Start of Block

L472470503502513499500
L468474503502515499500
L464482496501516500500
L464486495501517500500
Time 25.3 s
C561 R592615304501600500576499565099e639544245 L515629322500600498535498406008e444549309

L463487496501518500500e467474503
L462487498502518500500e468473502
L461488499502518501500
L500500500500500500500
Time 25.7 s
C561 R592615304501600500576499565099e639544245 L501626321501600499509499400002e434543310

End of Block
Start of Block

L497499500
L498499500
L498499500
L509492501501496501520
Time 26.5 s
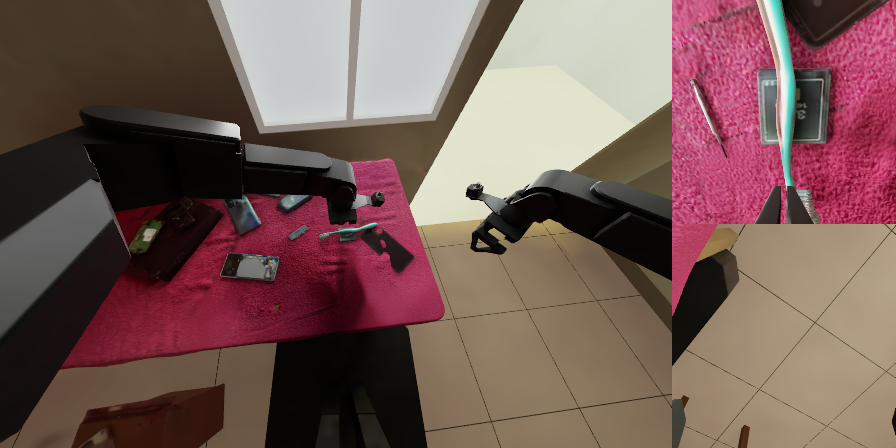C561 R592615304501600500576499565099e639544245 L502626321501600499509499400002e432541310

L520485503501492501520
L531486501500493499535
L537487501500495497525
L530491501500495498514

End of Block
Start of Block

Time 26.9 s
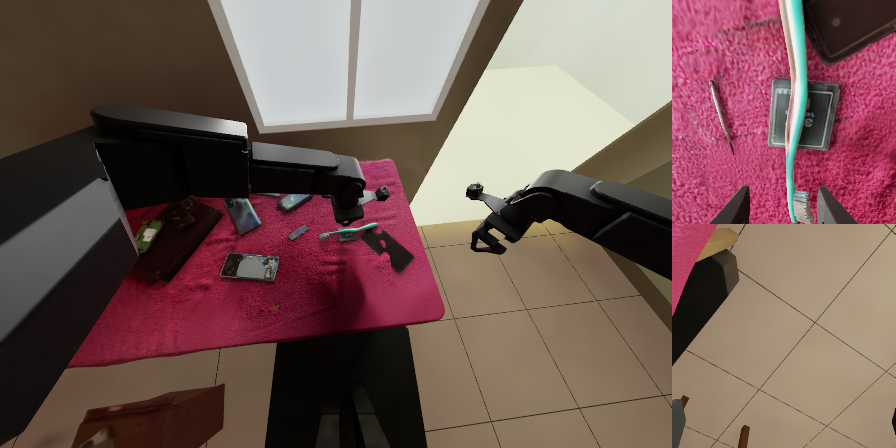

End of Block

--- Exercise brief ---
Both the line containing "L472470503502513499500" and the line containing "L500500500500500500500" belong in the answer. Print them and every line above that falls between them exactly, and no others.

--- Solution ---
L472470503502513499500
L468474503502515499500
L464482496501516500500
L464486495501517500500
Time 25.3 s
C561 R592615304501600500576499565099e639544245 L515629322500600498535498406008e444549309

L463487496501518500500e467474503
L462487498502518500500e468473502
L461488499502518501500
L500500500500500500500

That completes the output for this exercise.